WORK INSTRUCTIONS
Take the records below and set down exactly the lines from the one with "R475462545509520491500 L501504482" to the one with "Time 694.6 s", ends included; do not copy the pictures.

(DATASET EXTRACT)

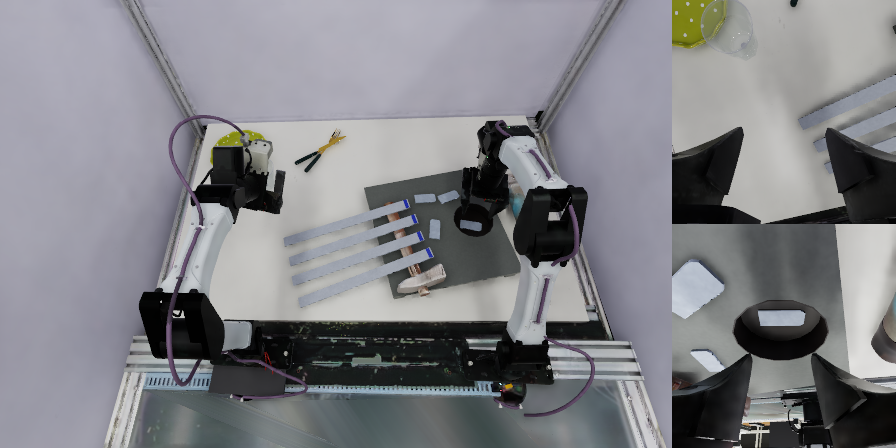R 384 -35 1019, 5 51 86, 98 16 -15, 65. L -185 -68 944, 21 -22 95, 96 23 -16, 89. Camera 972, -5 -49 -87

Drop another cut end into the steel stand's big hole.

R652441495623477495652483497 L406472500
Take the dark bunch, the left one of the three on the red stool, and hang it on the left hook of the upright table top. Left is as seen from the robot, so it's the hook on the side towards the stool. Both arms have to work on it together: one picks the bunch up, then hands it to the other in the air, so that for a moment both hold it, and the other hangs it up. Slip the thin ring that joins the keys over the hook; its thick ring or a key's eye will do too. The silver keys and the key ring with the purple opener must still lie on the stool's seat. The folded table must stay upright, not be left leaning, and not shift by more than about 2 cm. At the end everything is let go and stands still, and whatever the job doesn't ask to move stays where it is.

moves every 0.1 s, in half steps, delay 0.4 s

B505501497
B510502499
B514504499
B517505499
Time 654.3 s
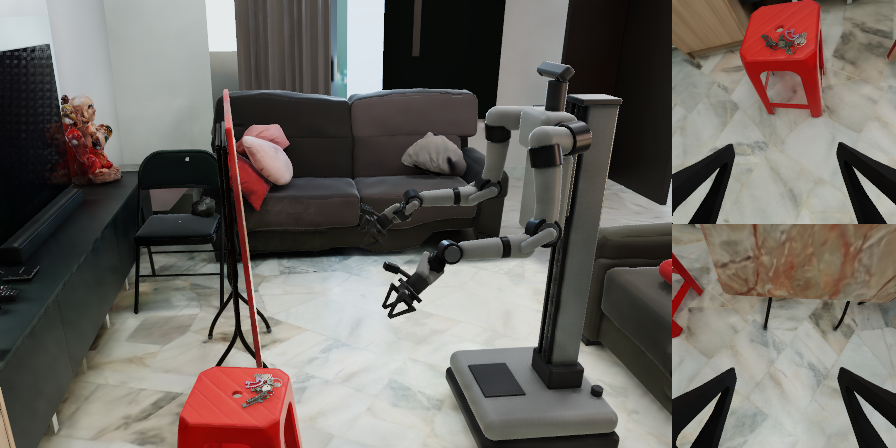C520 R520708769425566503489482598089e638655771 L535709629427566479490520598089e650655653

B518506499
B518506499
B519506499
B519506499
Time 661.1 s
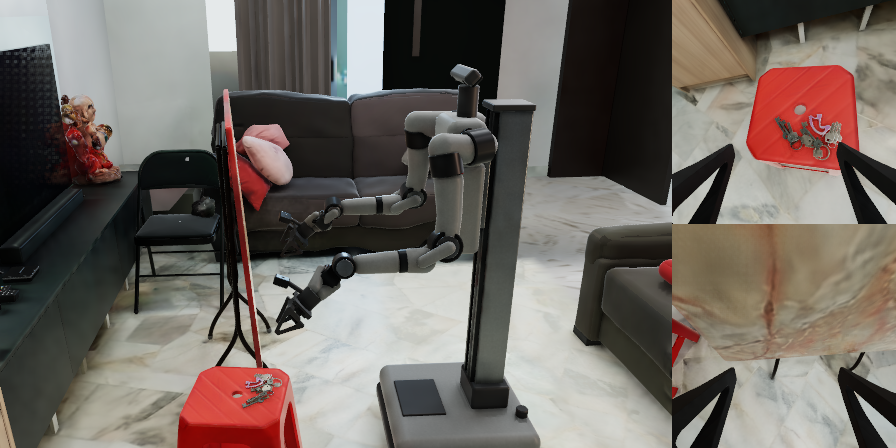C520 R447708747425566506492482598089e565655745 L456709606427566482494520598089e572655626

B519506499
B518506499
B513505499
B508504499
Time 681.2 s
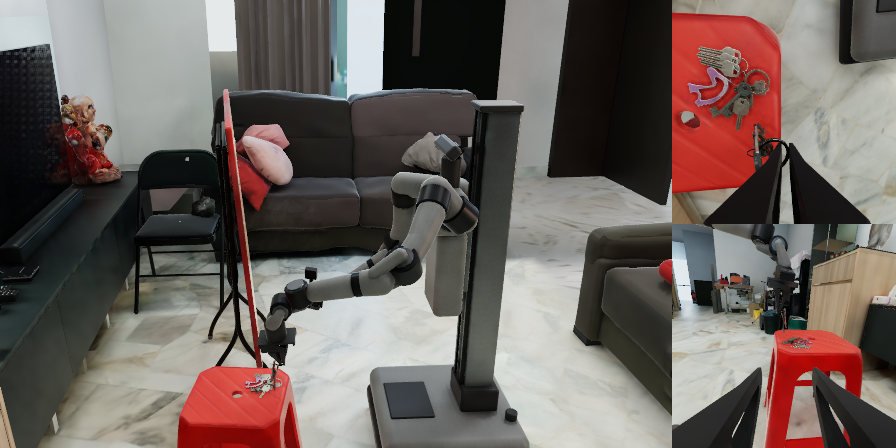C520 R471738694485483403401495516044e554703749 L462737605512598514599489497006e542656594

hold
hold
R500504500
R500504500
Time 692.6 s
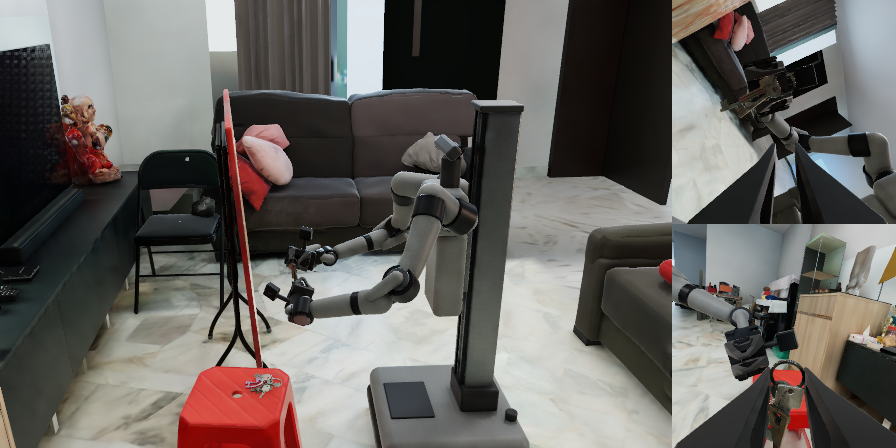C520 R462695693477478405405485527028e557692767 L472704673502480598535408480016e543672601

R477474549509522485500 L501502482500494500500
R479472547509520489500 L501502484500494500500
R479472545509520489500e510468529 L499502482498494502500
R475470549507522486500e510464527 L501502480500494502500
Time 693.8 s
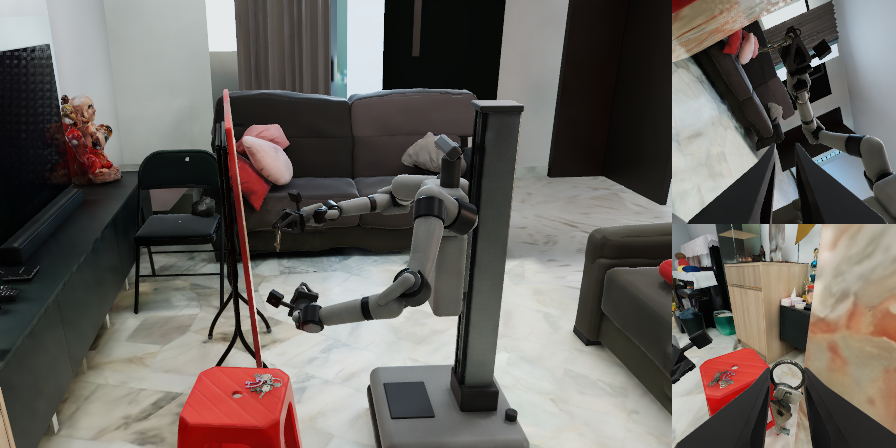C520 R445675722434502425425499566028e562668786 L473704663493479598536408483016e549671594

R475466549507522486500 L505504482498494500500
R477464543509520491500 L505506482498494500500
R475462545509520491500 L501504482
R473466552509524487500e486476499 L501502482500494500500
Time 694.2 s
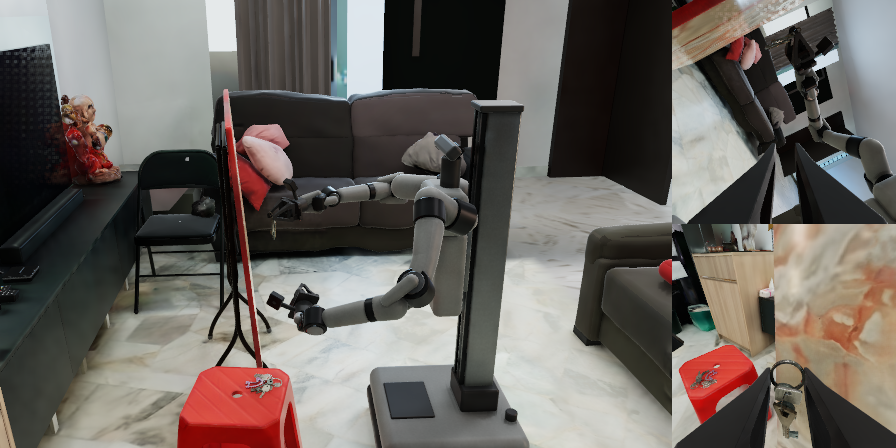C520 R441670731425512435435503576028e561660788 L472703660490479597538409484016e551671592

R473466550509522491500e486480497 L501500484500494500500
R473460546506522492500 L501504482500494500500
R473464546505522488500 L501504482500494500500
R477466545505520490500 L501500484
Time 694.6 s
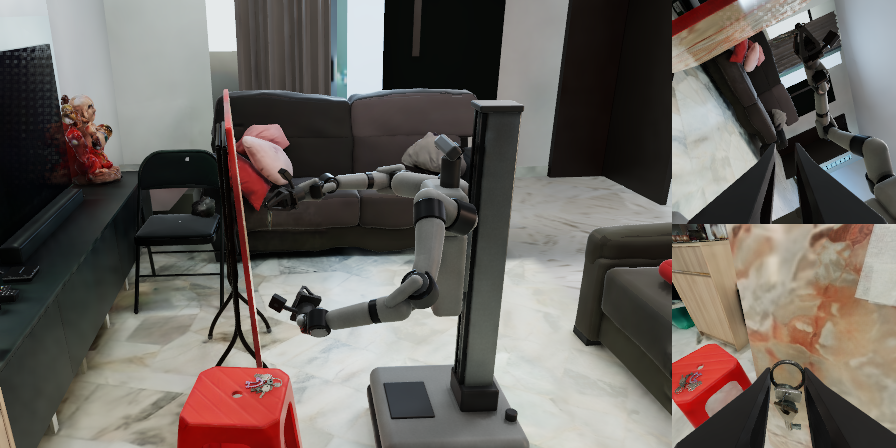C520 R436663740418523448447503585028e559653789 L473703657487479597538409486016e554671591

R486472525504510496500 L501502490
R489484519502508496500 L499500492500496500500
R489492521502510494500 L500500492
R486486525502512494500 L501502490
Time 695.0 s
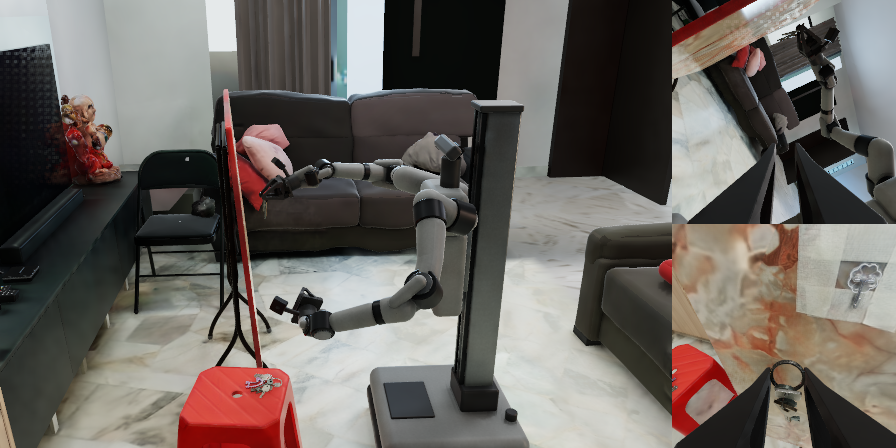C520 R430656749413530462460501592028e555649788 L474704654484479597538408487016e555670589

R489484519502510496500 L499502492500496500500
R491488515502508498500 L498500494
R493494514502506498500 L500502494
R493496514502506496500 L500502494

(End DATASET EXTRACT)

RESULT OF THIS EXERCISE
R475462545509520491500 L501504482
R473466552509524487500e486476499 L501502482500494500500
Time 694.2 s
C520 R441670731425512435435503576028e561660788 L472703660490479597538409484016e551671592

R473466550509522491500e486480497 L501500484500494500500
R473460546506522492500 L501504482500494500500
R473464546505522488500 L501504482500494500500
R477466545505520490500 L501500484
Time 694.6 s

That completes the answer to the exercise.